In the present example, as shown in FIG. 9C, the respective heat generating resistors are arranged so that the center of the lateral side of the rectangular shape of the one heat generating resistor overlaps with the center of the lateral side of the rectangular shape of the adjacent heat generating resistor along the substrate longitudinal direction.

FIG. 10 is a diagram for explaining the temperature rise of the non-sheet feeding portion of the heater 200. This heater is provided so that the center of an area provided with the heat generating resistors (a heat generation line length) in the substrate longitudinal direction matches a recording material conveyance reference X. In the present example, sheets each having an A4-size (210 mm×297 mm) are vertically fed (so that the side having a size of 297 mm is parallel to the conveyance direction). In this example, the feeding cassette 11, the sheet feeding tray 28, various conveyance rollers and a fixing portion are arranged so that the center of the 210 mm long side of the A-4 size sheet matches the reference X).

As shown in FIGS. 9A to 9C and FIG. 10, in the area provided with the heat generating resistors (=the heat generation line length), a portion most distant from the recording material conveyance reference X in the substrate longitudinal direction has the structure of the heat block including a plurality of heat generating resistors connected in parallel (A1(B1) and A20(B20)). The heat generation line length of the heater is set to 216 mm so that sheets each having a letter size (about 216 mm×279 mm) can vertically be fed and printed.

In addition, as described above, the printer of the present example corresponds to the letter size, but basically corresponds to the A4-size sheets. Therefore, the printer is suitable for a user who most frequently utilizes the A4-size sheets. However, the printer also corresponds to the letter size. Therefore, when the A4-size sheets are printed, a 3 mm non-sheet feeding area is formed at each end of the heat generation line. The power to be supplied to the heater is controlled so that during a fixing treatment, a temperature detected by a temperature detection element 111 for detecting the temperature of the heater near the recording material conveyance reference X is kept at a control target temperature. In consequence, in order to prevent heat from dissipating by a sheet in the non-sheet feeding portion, and hence the temperature of the non-sheet feeding portion rises as compared with the sheet feeding portion. It is to be noted that in the present example, the letter size is the maximum size, and the A4-size is a specific size.

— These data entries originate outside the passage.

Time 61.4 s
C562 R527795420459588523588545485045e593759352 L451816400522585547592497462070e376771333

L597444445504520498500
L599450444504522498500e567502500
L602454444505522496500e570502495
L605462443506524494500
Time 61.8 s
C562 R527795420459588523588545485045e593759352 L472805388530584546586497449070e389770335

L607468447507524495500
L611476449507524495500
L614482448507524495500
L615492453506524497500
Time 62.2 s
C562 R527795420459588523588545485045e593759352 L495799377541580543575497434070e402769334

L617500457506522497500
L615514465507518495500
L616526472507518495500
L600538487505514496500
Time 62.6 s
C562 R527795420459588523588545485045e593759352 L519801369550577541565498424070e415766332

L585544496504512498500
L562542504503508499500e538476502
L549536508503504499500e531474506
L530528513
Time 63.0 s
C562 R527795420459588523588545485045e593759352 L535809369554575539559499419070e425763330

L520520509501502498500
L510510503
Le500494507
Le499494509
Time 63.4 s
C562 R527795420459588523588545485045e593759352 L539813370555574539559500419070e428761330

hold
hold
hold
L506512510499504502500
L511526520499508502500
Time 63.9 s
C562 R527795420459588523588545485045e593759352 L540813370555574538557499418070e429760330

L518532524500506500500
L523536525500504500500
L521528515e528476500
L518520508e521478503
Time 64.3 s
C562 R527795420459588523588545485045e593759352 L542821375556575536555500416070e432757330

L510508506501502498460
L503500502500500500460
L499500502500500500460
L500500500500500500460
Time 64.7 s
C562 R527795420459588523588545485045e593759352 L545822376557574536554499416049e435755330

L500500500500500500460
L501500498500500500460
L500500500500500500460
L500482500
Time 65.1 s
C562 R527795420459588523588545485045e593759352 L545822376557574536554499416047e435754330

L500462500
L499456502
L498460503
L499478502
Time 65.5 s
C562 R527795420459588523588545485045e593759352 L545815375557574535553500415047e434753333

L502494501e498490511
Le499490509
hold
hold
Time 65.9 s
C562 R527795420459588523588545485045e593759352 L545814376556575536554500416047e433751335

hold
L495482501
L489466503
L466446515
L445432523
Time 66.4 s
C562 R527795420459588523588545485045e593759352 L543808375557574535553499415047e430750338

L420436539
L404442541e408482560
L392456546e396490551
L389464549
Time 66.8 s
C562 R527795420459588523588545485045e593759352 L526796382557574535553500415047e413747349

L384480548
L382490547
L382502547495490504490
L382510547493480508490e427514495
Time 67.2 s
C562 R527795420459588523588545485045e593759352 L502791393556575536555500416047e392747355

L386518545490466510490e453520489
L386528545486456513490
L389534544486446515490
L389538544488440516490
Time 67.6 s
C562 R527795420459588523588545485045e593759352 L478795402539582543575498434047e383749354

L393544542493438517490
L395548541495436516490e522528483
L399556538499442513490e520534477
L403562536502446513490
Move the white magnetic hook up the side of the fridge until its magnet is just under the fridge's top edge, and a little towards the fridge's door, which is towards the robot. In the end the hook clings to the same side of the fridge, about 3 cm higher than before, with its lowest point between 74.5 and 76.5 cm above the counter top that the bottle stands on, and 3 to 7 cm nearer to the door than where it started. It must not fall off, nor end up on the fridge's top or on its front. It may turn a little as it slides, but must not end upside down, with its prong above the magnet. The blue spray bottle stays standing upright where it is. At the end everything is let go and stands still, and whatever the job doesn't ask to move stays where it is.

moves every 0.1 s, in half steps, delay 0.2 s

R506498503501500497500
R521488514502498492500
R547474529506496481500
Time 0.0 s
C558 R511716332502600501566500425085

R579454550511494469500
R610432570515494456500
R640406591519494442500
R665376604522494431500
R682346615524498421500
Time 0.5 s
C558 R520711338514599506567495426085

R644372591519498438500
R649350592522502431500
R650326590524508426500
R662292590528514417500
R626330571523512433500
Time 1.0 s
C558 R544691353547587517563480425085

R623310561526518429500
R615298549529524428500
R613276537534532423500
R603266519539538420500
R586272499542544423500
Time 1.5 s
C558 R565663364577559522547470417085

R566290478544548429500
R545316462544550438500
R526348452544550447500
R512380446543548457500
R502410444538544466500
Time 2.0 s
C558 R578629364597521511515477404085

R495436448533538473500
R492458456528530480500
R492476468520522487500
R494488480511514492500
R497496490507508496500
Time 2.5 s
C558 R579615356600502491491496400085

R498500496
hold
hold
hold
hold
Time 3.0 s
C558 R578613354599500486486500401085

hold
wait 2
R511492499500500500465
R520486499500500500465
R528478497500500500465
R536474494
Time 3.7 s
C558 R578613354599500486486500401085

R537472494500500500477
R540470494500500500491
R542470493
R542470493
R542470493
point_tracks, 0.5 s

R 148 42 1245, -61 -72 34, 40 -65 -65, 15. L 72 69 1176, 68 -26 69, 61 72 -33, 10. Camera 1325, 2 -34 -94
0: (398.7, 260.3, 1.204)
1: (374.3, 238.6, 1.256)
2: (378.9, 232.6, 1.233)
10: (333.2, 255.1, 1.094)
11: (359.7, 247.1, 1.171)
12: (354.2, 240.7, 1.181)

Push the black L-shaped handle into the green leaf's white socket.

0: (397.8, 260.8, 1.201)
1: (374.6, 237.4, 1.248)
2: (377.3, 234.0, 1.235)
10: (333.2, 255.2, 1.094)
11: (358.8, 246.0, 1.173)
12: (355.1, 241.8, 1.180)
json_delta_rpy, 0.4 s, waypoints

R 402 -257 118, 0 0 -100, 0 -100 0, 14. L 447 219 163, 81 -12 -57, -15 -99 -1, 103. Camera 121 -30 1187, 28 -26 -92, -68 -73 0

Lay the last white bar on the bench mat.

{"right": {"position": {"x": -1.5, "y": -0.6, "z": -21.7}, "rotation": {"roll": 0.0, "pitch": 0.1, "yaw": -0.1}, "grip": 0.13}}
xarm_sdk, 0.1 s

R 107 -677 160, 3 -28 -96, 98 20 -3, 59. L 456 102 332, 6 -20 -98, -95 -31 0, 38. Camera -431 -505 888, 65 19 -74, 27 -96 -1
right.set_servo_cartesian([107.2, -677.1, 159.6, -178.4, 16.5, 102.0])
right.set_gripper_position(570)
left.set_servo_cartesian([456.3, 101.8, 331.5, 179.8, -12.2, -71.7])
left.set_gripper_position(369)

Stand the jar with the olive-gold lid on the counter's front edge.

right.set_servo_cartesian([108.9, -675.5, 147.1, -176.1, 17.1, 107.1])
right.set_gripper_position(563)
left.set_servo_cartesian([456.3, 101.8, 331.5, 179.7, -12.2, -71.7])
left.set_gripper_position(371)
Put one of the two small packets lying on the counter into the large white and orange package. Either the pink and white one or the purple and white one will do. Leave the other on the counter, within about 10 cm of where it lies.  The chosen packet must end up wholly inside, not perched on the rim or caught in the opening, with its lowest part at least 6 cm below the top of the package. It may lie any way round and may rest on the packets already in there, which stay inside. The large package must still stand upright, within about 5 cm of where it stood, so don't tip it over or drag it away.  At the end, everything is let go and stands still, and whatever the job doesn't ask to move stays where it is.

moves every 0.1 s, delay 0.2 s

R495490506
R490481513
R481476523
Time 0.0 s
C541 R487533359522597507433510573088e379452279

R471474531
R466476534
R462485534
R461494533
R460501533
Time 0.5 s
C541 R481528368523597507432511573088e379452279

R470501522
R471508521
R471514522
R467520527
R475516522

FIGS. 11A to 11C illustrate a relation between the heat generating resistors formed on the heater substrate and the feeding position of the edge of the recording material (FIG. 11A), a circuit diagram of a heater used in the simulation of the temperature rise of the non-sheet feeding portion (FIG. 11B) and a diagram (FIG. 11C) showing the simulation results of the feeding position of the recording material and the heat generation distribution of the heater.

FIG. 11A illustrates a positional relation between the heat blocks A1 and B1 and the edge of the recording material. The positions of the edges of the recording materials from the left ends of the heat generation lines A and B are D1 (0 mm), D2 (1.0 mm), D3 (2.0 mm), D4 (9.5 mm), D5 (10.4 mm) and D6 (11.4 mm), respectively.

In the present example, through the position D1, the edge of the sheet having the letter size passes, when the sheet is aligned with the reference X and conveyed. Moreover, at the positions D2 and D5, it is supposed that the edge of the recording material passes through the heat generating resistors (A1-1, A1-8, B1-1 and B1-8) at both the ends of the heat blocks A1 and B1. At the positions D3 and D4, it is supposed that the edge of the recording material does not pass through the heat generating resistors (A1-1, A1-8, B1-1 and B1-8) at both the ends of the heat blocks A1 and B1.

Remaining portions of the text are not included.